Qualcomm, AMD, and Gigabyte Break the PetaOperations Per Second Barrier for AI Inferencing

Analyst Take: The news that Qualcomm, AMD, and Gigabyte break the PetaOperations per second barrier for AI inferencing is big, and with good reason. AI is increasingly becoming the driving force behind the next generation of consumer experiences. In fact, almost all mobile experiences involve some type of AI intervention, from the way that shopping apps deliver customized recommendations based on tens of thousands of AI inferences, to how streaming apps curate categories and titles to best match every individual user’s tastes and mood.

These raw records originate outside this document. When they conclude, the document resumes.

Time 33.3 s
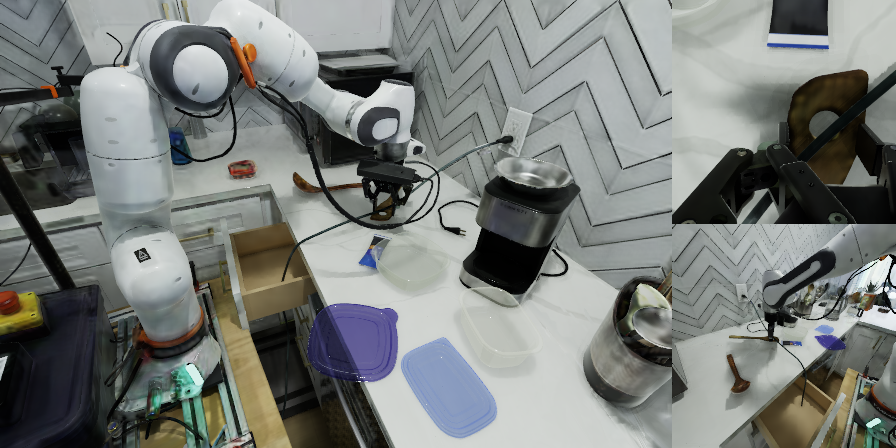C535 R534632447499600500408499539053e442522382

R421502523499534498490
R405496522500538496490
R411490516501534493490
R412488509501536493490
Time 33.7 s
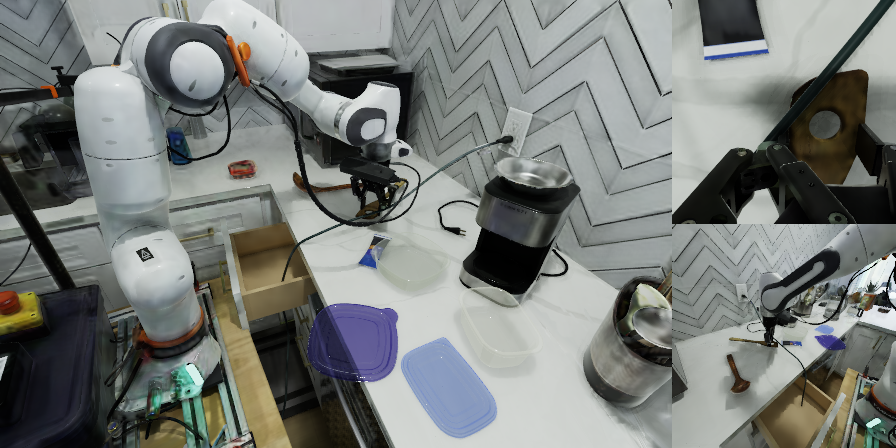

These types of platforms serve millions of users every single day and achieving that kind of workflow at scale requires rack upon rack of powerful servers that can deliver the kind of AI inferencing performance that will keep these platforms running smoothly. U.S. chipmaker Qualcomm is addressing this need by enabling a server rack that can meet these high-performance requirements by pairing its Cloud AI 100 solution with the latest AMD EPYC 7003 Series processors and Gigabyte’s latest G292-Z43 server solutions. This amalgamation of hardware expertise offers incredible performance and raises the bar for the modern data center.

The Gigabyte G292-Z43 server supports two 3rd generation AMD EPYC 7003 series processors for its processing power, alongside 16 Qualcomm Cloud AI 100 cards for computationally intensive applications supporting inferencing workloads. Qualcomm’s Cloud AI 100 fits perfectly into Gigabyte’s server system and is capable of driving a wide range of AI use cases, from high-speed data analysis and personalized recommendations, to smart cities, 5G communications and more.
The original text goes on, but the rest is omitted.